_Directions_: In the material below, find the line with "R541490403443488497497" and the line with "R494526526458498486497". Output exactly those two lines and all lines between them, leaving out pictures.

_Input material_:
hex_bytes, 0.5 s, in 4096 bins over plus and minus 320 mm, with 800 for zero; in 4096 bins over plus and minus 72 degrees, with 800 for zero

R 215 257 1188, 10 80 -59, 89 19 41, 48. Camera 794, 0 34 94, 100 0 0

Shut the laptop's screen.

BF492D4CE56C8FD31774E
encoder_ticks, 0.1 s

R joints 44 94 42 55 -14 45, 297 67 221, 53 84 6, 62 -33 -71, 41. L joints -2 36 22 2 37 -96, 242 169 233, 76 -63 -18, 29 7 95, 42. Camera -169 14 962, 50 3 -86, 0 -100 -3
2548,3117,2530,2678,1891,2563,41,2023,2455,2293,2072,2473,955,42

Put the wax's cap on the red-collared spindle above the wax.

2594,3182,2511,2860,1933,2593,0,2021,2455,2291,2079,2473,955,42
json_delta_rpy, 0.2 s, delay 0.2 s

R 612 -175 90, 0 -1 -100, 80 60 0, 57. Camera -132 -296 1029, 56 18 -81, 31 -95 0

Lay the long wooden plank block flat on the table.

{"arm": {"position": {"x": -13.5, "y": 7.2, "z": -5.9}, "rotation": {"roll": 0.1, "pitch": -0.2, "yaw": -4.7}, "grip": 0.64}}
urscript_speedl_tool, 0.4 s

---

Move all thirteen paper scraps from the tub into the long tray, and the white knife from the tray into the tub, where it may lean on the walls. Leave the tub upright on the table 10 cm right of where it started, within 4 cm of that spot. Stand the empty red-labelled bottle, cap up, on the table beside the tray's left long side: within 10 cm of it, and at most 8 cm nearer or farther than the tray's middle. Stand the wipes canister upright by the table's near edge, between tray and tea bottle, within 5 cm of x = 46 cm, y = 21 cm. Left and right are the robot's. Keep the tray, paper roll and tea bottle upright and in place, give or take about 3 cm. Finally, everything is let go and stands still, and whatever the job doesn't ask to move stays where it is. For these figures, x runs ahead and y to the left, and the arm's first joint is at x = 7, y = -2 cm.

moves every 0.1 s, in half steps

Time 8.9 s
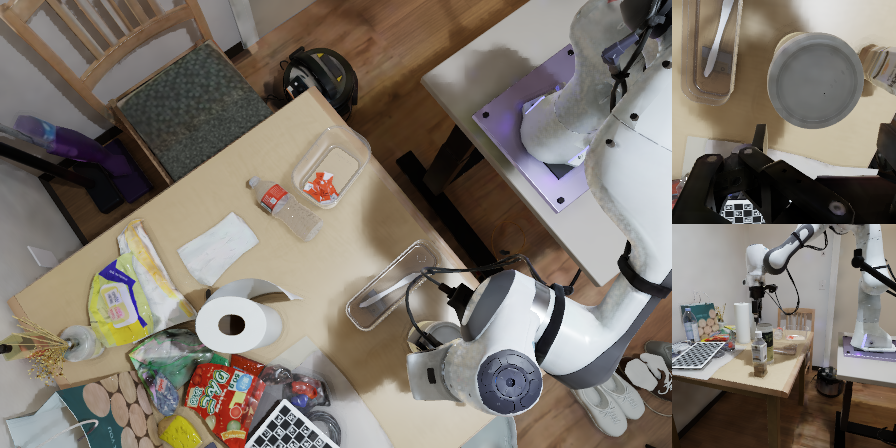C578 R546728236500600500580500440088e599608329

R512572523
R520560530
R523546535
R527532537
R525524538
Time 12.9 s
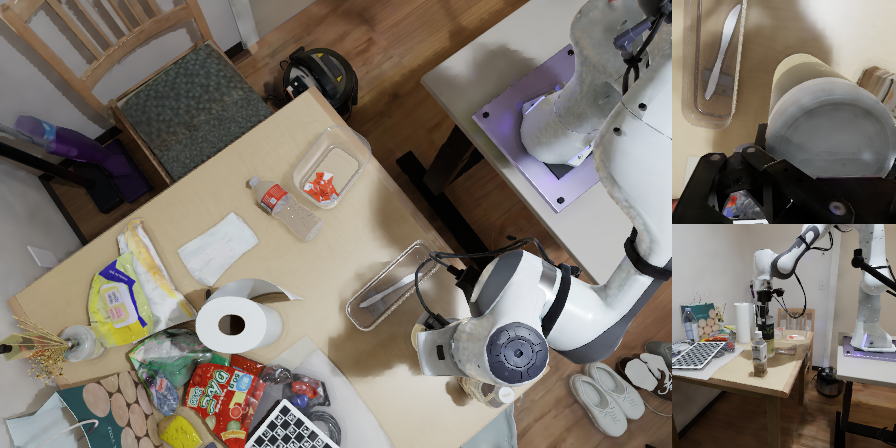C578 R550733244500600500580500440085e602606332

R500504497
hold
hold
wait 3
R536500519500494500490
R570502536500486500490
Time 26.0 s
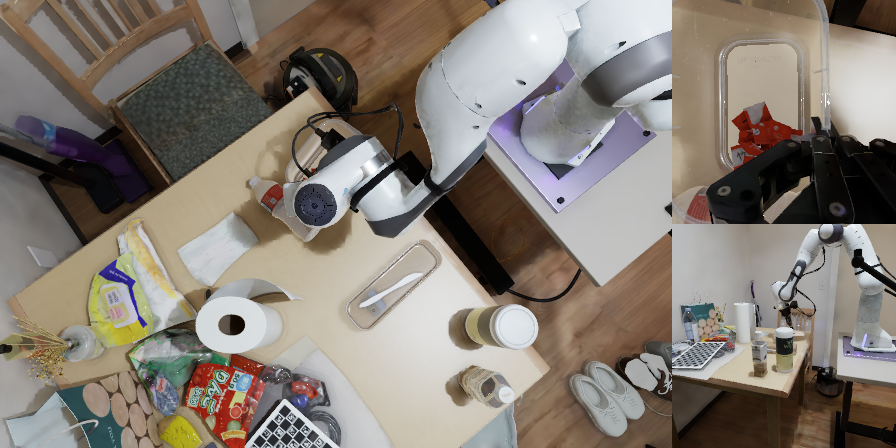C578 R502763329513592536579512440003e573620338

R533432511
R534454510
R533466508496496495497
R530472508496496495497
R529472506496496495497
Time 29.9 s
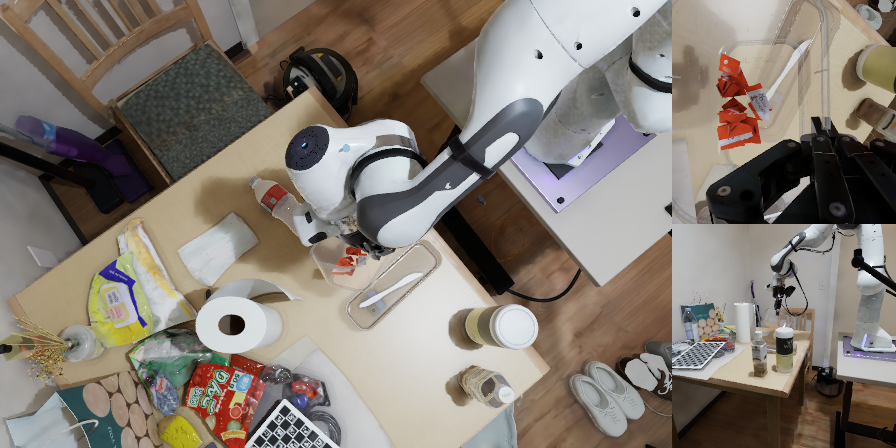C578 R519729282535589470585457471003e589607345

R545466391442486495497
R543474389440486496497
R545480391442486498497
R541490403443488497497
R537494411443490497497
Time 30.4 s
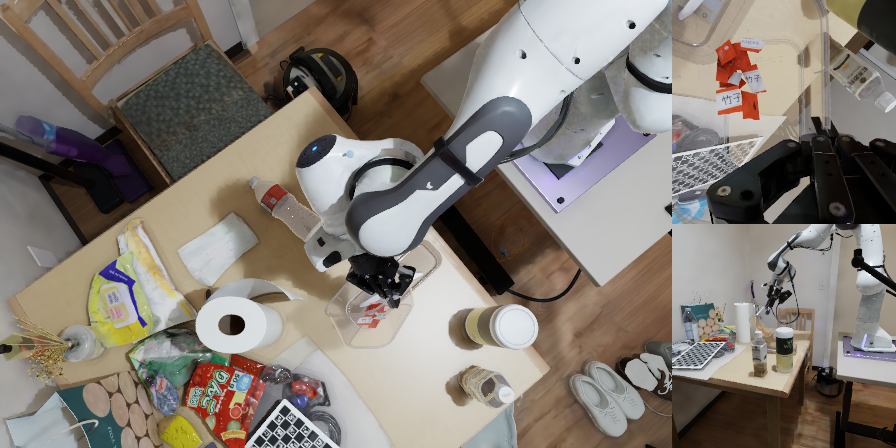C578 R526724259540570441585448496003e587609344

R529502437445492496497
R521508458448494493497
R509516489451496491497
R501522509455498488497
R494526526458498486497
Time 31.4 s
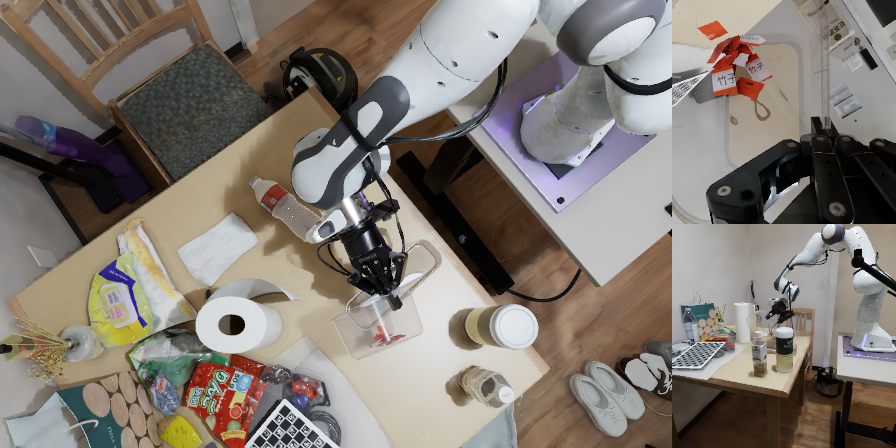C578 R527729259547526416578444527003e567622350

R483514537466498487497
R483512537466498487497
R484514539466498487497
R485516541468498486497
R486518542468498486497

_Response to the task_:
R541490403443488497497
R537494411443490497497
Time 30.4 s
C578 R526724259540570441585448496003e587609344

R529502437445492496497
R521508458448494493497
R509516489451496491497
R501522509455498488497
R494526526458498486497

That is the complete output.